Question

Calculate the uncertainty in position of an electron if the uncertainty in the velocity is 5.7*10^5 msec^-1

Answer 1

Heisenberg's Uncertainty Principle states that there is a fundamental limit to the precision with which some quantities can be measured.

In the Uncertainty Relation of Position and Momentum, the better you know one quantity, the lesser precision you have with the other. 

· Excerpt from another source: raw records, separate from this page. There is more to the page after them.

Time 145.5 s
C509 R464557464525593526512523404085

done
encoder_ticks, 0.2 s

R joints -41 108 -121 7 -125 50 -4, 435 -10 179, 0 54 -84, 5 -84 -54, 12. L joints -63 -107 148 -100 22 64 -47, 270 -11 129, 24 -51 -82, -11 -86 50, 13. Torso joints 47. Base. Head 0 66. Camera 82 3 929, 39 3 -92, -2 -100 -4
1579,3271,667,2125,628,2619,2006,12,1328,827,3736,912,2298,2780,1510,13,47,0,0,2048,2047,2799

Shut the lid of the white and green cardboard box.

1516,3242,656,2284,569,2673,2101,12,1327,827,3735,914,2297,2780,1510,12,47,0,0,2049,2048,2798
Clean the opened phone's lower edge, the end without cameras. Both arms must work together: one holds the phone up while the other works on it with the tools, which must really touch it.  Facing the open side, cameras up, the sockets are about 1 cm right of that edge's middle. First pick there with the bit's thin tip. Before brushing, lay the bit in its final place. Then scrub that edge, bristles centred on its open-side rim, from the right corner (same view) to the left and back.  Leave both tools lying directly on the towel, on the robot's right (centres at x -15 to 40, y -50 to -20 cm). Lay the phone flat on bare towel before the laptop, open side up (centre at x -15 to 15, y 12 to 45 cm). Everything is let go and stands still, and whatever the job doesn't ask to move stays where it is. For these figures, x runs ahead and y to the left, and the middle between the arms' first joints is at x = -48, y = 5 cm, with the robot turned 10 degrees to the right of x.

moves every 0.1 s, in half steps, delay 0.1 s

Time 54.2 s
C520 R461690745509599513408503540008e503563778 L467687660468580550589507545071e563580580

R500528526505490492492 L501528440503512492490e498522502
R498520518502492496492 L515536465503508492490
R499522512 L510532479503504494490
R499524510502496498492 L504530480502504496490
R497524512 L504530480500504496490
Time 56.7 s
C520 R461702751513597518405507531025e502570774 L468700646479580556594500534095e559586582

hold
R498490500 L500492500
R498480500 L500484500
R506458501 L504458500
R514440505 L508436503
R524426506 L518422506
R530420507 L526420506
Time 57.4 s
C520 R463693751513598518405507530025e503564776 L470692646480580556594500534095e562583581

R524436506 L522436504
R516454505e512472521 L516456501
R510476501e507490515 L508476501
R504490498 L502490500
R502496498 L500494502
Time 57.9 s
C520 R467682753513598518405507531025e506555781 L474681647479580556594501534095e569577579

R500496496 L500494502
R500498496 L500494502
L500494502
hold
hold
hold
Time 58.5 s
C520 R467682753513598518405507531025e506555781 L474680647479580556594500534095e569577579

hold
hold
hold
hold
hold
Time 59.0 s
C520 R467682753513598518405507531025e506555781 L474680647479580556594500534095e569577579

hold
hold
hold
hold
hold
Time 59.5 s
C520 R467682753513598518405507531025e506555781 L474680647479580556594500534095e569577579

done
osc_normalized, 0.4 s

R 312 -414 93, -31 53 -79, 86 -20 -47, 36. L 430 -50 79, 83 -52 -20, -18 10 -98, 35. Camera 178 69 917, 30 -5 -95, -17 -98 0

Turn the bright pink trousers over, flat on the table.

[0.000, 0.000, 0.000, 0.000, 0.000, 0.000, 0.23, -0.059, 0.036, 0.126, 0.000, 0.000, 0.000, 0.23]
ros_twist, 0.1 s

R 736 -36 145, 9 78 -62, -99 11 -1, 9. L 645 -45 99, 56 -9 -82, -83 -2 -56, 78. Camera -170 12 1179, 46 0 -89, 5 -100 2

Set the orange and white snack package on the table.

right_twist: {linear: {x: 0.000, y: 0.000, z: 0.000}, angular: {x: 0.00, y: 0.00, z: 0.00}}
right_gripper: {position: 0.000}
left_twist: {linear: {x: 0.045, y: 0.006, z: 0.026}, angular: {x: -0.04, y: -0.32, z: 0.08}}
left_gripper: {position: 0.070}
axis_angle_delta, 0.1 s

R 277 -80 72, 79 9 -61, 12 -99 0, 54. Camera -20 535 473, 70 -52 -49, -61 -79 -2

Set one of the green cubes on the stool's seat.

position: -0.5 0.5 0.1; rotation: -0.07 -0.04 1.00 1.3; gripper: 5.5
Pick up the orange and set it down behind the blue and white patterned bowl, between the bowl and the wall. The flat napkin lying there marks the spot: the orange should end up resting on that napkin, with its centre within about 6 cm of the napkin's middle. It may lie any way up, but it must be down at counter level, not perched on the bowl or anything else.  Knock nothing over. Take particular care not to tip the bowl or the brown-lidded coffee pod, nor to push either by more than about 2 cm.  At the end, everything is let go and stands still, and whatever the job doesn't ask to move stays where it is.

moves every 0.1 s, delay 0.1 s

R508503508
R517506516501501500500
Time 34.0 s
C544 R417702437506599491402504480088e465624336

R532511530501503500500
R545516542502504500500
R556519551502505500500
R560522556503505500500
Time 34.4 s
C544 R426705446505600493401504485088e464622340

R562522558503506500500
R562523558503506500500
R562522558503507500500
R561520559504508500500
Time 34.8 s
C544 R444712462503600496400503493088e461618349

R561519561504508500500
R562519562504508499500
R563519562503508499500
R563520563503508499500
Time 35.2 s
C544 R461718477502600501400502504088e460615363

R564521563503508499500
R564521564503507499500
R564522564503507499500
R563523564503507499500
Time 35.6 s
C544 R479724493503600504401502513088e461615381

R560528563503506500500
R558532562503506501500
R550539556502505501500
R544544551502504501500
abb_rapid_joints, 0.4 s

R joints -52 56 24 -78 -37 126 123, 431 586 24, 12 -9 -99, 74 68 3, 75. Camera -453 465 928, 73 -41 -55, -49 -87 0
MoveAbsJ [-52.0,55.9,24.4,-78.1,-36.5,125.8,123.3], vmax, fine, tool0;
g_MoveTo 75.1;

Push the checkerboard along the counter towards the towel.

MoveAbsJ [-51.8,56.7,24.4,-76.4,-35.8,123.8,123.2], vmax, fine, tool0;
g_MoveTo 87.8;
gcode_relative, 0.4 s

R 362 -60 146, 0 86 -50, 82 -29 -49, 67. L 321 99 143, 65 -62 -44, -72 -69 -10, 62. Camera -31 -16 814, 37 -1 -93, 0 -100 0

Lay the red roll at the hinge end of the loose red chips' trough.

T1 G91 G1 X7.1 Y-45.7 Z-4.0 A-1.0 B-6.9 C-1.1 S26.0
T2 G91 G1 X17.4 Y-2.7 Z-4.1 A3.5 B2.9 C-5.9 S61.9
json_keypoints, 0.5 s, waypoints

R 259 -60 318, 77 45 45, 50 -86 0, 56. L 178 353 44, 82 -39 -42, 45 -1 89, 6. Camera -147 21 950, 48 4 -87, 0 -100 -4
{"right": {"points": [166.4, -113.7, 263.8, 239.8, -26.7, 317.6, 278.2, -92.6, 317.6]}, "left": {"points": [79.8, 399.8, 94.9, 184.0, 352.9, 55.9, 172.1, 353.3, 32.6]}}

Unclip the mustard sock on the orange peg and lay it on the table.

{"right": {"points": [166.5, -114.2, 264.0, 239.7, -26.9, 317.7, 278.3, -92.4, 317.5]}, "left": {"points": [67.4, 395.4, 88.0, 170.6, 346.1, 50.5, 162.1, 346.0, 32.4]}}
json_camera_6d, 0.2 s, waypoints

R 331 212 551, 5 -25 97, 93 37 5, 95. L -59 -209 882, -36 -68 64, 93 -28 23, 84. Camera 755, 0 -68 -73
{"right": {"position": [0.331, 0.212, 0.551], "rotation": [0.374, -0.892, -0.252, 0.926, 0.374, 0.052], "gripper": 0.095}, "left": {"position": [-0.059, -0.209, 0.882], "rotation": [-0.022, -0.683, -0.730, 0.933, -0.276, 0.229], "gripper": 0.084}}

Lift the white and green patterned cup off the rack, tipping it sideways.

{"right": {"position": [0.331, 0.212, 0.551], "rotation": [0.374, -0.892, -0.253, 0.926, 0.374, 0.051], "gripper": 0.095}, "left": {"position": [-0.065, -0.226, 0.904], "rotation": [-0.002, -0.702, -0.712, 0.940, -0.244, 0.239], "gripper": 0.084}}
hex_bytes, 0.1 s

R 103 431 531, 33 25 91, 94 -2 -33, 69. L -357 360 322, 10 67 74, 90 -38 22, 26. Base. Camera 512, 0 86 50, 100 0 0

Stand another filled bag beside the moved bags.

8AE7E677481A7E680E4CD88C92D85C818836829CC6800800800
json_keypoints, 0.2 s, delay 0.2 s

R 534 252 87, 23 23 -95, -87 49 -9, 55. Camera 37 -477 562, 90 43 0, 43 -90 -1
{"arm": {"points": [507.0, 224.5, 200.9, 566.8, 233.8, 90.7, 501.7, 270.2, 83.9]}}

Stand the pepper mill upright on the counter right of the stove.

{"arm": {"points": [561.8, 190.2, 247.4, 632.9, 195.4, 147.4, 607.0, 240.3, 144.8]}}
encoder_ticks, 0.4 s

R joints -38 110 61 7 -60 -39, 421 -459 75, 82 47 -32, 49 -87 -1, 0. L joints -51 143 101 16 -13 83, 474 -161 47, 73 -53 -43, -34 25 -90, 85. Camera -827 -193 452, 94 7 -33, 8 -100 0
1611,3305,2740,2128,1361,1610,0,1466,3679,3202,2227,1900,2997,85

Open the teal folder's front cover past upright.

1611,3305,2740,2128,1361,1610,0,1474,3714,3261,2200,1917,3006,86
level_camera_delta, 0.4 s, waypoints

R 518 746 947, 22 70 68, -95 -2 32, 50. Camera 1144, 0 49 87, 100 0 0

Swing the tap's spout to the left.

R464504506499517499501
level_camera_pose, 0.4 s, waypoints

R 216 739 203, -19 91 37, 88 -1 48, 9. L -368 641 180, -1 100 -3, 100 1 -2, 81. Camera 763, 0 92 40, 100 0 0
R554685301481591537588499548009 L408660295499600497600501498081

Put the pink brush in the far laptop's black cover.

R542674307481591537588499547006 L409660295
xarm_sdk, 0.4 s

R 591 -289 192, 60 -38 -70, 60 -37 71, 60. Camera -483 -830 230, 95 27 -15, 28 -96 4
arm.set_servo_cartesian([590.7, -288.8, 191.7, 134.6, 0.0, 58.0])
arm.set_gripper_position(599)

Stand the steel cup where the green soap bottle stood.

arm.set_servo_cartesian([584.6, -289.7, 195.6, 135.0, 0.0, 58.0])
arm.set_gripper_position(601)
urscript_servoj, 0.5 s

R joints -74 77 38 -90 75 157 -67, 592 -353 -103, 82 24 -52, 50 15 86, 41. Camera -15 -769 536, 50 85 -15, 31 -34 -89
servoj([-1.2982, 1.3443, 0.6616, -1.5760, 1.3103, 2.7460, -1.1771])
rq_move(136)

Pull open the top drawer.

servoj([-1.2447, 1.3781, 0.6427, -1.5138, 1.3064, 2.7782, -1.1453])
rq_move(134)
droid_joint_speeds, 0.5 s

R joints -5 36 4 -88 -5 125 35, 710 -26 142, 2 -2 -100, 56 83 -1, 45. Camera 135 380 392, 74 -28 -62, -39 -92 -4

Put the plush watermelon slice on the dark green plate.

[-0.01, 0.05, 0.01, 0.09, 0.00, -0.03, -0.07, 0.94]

The product of position and momentum of a quantum particle is never less than a certain value. The mathematical form is:

$\displaystyle \Delta x . \Delta p \geqslant \frac{h}{4\pi}$

Here,

$\Delta x$ = Uncertainty in Position
$\Delta p$ = Uncertainty in Momentum


We can write Momentum as 

$p=mv$

And since the mass of an object is constant, we can write:

$\Delta p = m\Delta v$

And we can rewrite the Heisenberg Equation as:

$\displaystyle \Delta x . m\Delta v \geqslant \frac{h}{4\pi} \\ \\ \\ \implies \Delta x .\Delta v \geqslant \frac{h}{4\pi m}$
_______________________


Here, our data is:

$\Delta v = 5.7 \times 10^5 \, \, m/s$

Also, the particle under consideration is an electron. And we also know the value of Planck's Constant. Our additional data is:

$m = 9.1 \times 10^{-31} \, \, kg \\ \\ h = 6.626 \times 10^{-34} \, \, Js$


We can find uncertainty in position as follows:


$\displaystyle \Delta x . \Delta v \geqslant \frac{h}{4\pi m} \\ \\ \\ \implies \Delta x \geqslant \frac{h}{4\pi m\Delta v} \\ \\ \\ \implies \Delta x \geqslant \frac{6.626 \times 10^{-34}}{4\pi \times 9.1 \times 10^{-31}\times 5.7 \times 10^5} \\ \\ \\ \implies \boxed{\bold{\Delta x \geqslant 1.02 \times 10^{-7} \, \, m}}$


Thus, The Uncertainty in Position is at least $\bold{1.02 \times 10^{-7} \, \, m}$